恐らくはマーリンも子供達を連れて別の教会に移ってるだろうと察した上で、自らの欲と戦いながら辿り着いた先が君のところだったというわけだ。
「ボクはね。未だに、子供達との笑顔が忘れられない。だからといって、セエレ達と戦いたくもないんだよ。そんな我儘で強欲なボクが辿り着いた結論は人との共存だよ。」
「そう……。私も共存した世界が見たかったわ。」
レケは突然立ち上がった。そして、キッチンへと歩いて行った。
少し時間が経ってから持ち出してきたのは包丁であった。
フェアツェルトは天然だったとしても頭が悪い訳ではない。何をしようかなど直ぐに気付いた。

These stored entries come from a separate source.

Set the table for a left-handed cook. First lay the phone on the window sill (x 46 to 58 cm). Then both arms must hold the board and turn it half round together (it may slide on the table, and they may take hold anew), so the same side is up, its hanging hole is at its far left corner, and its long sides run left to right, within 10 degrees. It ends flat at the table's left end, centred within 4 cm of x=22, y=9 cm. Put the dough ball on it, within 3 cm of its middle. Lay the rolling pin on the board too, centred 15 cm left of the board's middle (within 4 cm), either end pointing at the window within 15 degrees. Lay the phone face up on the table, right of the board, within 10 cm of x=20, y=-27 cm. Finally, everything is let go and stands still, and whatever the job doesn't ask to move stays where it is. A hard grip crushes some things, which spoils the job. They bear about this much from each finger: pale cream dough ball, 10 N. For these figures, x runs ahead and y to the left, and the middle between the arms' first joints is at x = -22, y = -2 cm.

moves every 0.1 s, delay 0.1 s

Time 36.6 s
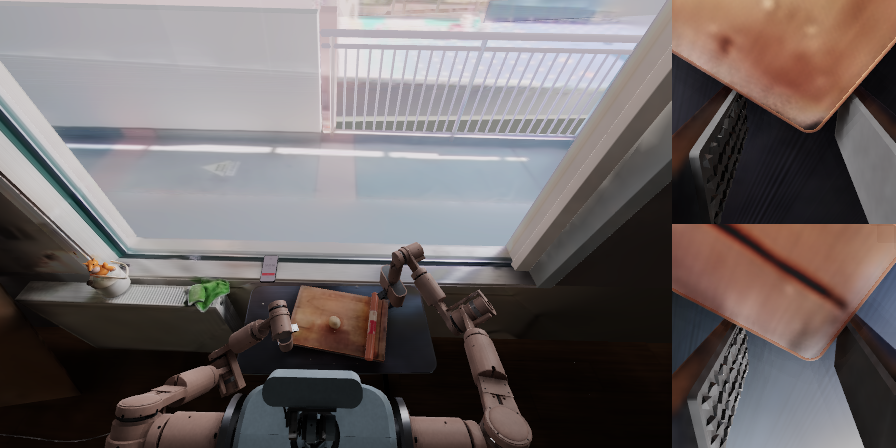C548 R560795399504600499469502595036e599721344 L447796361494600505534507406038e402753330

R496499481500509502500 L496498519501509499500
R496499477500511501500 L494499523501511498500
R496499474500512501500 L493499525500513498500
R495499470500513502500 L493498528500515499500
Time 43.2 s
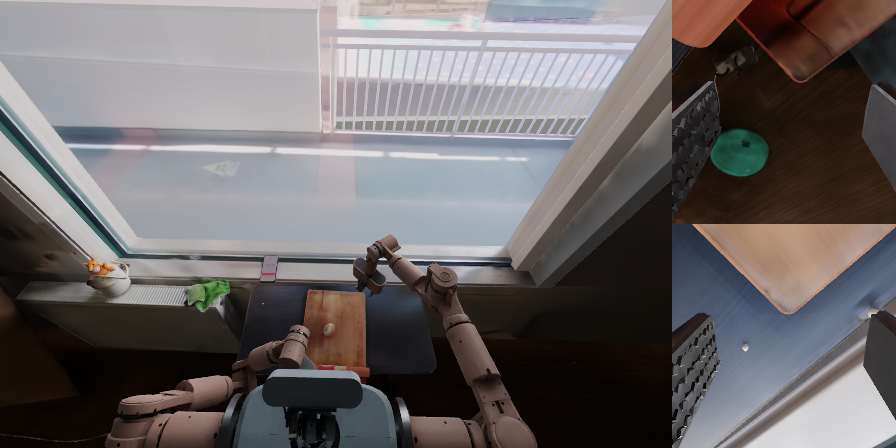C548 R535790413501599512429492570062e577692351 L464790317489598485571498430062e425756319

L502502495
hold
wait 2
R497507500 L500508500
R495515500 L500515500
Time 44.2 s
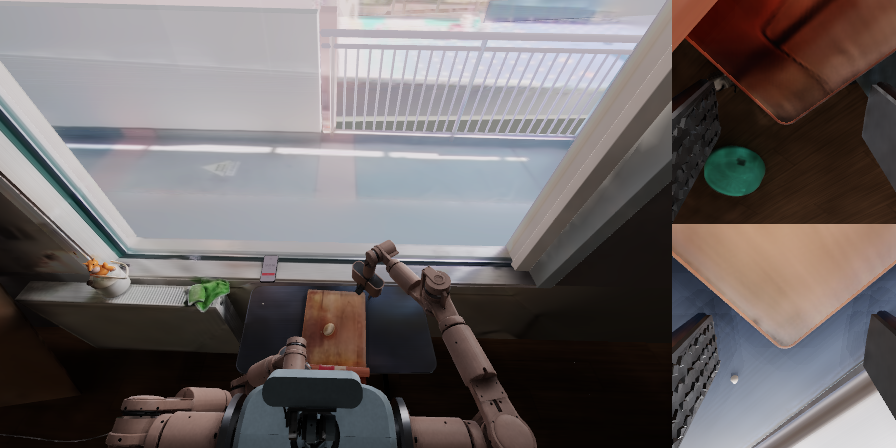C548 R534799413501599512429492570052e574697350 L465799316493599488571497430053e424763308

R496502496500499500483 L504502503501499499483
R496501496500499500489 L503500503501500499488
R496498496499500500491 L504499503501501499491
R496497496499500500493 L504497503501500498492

「私も見たかったけど、今更フェアツェルトが居なくなった世界なんて興味がないの。私の為にも私を食べて……。」
両手で包丁を首に宛てた。
段々と恐怖のせいか包丁を持つ手が震え始めた。
フェアツェルトは自身の体が崩れることなんてお構いなしに立ち上がった。
片足は崩れても必死に這って、止めようとした。
レケは涙を流し、笑顔と共に包丁を深く横へ抉った。血飛沫が這っていたフェアツェルトに向かった。未だに、意識はあるのか、悲痛なうめき声をしながらフェアツェルトの方へ倒れ込む。
血が円のように広がるその姿を見つめていた。
フェアツェルトからは声にならない嗚咽と共に沢山の涙が溢れる。
血を被り赤く染まったその悪魔は少しずつその体の血を飲んだ。崩れる体が修復されると、肉を屠った。骨も残らず噛み締めるように食べた。
そして、残った魂を最後に呑み込む。
血を洋酒として酔い痴れるその姿は正に悪魔そのものだった。溢れる涙はまるで酸のよう。
狂気的なその日常は狂気で幕を閉じたのだ。